Harry Redknapp signed a player: Loic Remy (6.0) has scored his first Premier League goal, and QPR is undefeated in five games, which is exciting but also kind of disorienting in the way that Redknapp teams — with their cavalier disregard for things like debt, taxes and deadline-day honesty — are always disorienting. Redknapp seems to think Bobby Zamora (6.1) still exists, but I doubt it.

Michael Owen’s return: When Michael Owen (5.0) isn’t racing/training/discussing horses, or tweeting inane tidbits (“That’s it for the snowman competition”; “Nearly gave a needless pen away then”), he’s actually, you know, playing football, a sport at which he once excelled but that lately he hasn’t really thought about – like, at all — and which, to put it bluntly, is sick and tired of him, his horses, and @themichaelowen. Owen’s goal against Swansea is utterly meaningless in the context of his dead-end career, so don’t even think about signing him.
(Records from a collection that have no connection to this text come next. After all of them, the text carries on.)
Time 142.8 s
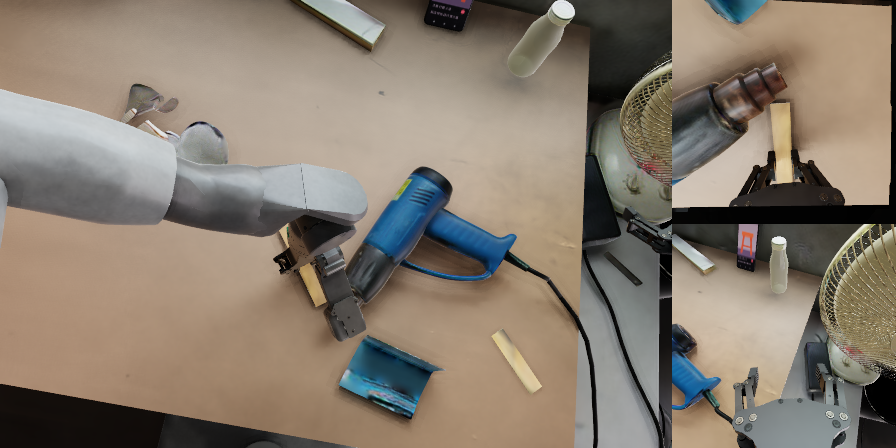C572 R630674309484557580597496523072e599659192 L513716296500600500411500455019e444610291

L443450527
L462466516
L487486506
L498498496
Walcott’s new deal: Theo Walcott (9.4) makes about 100 million pounds a week, which is a lot of cash, even by Premier League standards. He’s also a striker – a real, living, breathing striker, not the imaginary striker who used to net imaginary goals in imaginary stadiums inside Walcott’s head. On Sunday, Walcott added another strike to his already impressive tally — more proof that, this season, he really does play up front.
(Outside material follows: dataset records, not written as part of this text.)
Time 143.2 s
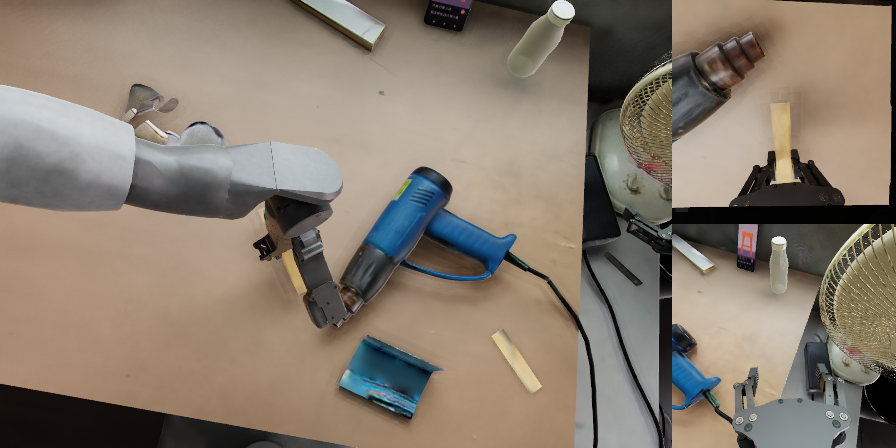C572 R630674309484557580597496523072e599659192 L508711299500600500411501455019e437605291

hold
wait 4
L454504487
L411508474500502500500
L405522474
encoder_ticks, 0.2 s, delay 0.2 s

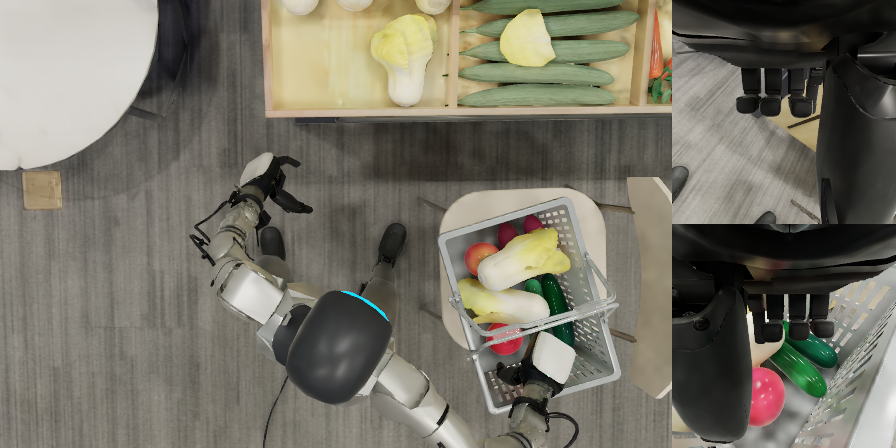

Speaking of Englishmen who think they’re strikers: Daniel Sturridge (7.4) scored his third goal in three Liverpool games, and his spectacular dummy contributed to one of the best team moves of the weekend. Liverpool beat Norwich 5-0, and one of those goals was scored by Steven Gerrard (9.4), who used to score spectacular goals every other weekend but who hasn’t found the top corner in quite a long time. Not that anyone on Merseyside would admit that Gerrard has gotten exponentially sloppier over the last 18 months. That would be blasphemy, pure and simple.
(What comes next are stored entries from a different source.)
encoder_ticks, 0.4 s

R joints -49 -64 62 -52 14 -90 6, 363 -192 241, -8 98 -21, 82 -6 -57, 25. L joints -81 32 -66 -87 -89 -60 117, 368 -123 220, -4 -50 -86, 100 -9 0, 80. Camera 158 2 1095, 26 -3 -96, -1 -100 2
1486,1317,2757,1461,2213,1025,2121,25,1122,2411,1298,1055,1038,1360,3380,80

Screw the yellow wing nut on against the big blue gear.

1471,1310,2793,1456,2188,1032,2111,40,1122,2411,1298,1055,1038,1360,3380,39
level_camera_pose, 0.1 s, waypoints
When Nigel Adkins was sacked, I dared to dream: For a split second, the Southampton job — and all its attendant dreams, opportunities, and doorways full of light – was vacant. Then I blinked, and the Saints appointed Mauricio Pochettino, and a small but not insignificant part of my deepest, darkest, innermost soul – the part that harbors Premier League coaching ambitions – died a sad death, and the world came crashing down.